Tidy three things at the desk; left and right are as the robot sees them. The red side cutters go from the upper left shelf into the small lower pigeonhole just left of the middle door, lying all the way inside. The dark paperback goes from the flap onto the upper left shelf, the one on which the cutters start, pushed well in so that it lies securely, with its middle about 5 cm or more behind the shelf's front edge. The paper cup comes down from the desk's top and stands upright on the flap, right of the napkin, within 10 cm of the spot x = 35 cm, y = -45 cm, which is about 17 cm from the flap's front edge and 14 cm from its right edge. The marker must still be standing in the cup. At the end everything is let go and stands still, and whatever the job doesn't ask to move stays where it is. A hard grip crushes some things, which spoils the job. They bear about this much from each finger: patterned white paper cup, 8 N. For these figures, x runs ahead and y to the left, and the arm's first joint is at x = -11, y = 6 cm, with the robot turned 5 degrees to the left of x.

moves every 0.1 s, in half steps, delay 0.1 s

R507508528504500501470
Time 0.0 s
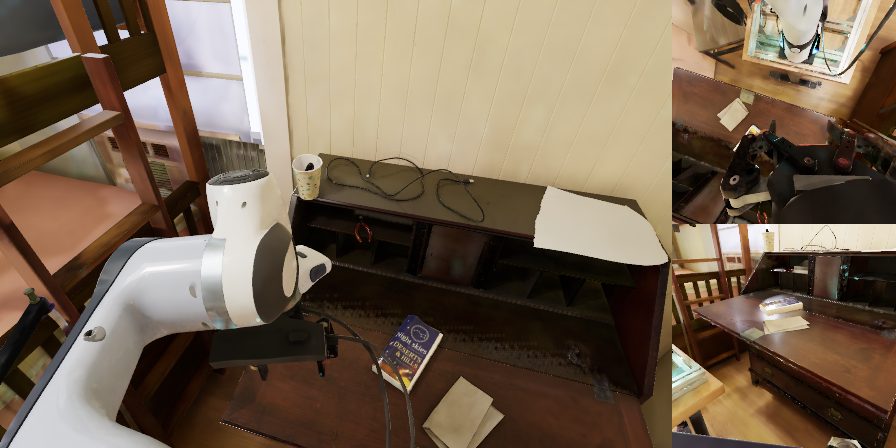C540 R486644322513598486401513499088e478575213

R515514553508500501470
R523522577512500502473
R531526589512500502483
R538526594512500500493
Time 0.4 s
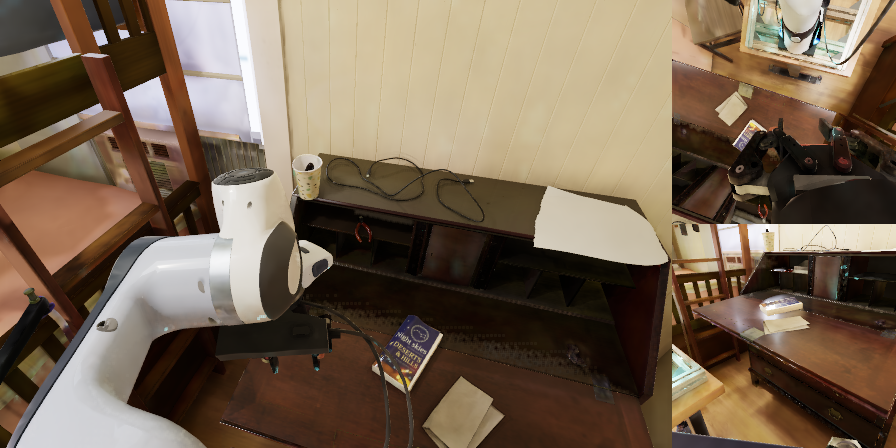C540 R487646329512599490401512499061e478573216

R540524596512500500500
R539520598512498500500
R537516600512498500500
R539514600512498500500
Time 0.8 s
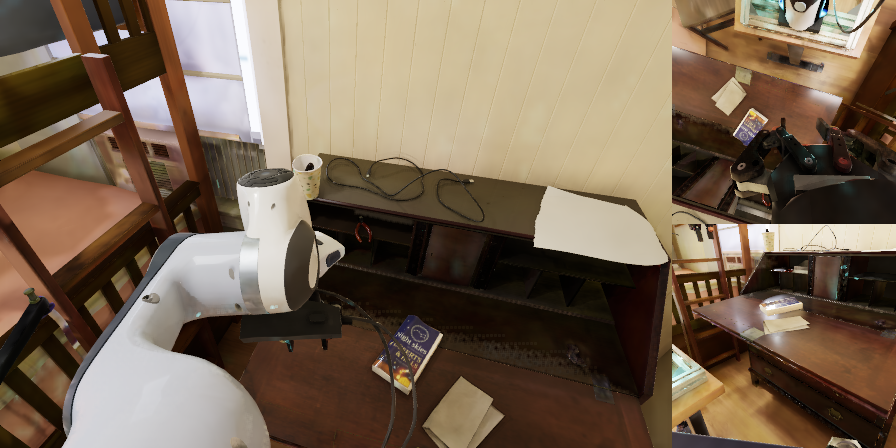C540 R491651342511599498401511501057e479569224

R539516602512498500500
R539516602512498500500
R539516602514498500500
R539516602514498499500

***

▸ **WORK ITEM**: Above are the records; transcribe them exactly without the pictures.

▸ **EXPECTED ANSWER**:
Tidy three things at the desk; left and right are as the robot sees them. The red side cutters go from the upper left shelf into the small lower pigeonhole just left of the middle door, lying all the way inside. The dark paperback goes from the flap onto the upper left shelf, the one on which the cutters start, pushed well in so that it lies securely, with its middle about 5 cm or more behind the shelf's front edge. The paper cup comes down from the desk's top and stands upright on the flap, right of the napkin, within 10 cm of the spot x = 35 cm, y = -45 cm, which is about 17 cm from the flap's front edge and 14 cm from its right edge. The marker must still be standing in the cup. At the end everything is let go and stands still, and whatever the job doesn't ask to move stays where it is. A hard grip crushes some things, which spoils the job. They bear about this much from each finger: patterned white paper cup, 8 N. For these figures, x runs ahead and y to the left, and the arm's first joint is at x = -11, y = 6 cm, with the robot turned 5 degrees to the left of x.

moves every 0.1 s, in half steps, delay 0.1 s

R507508528504500501470
Time 0.0 s
C540 R486644322513598486401513499088e478575213

R515514553508500501470
R523522577512500502473
R531526589512500502483
R538526594512500500493
Time 0.4 s
C540 R487646329512599490401512499061e478573216

R540524596512500500500
R539520598512498500500
R537516600512498500500
R539514600512498500500
Time 0.8 s
C540 R491651342511599498401511501057e479569224

R539516602512498500500
R539516602512498500500
R539516602514498500500
R539516602514498499500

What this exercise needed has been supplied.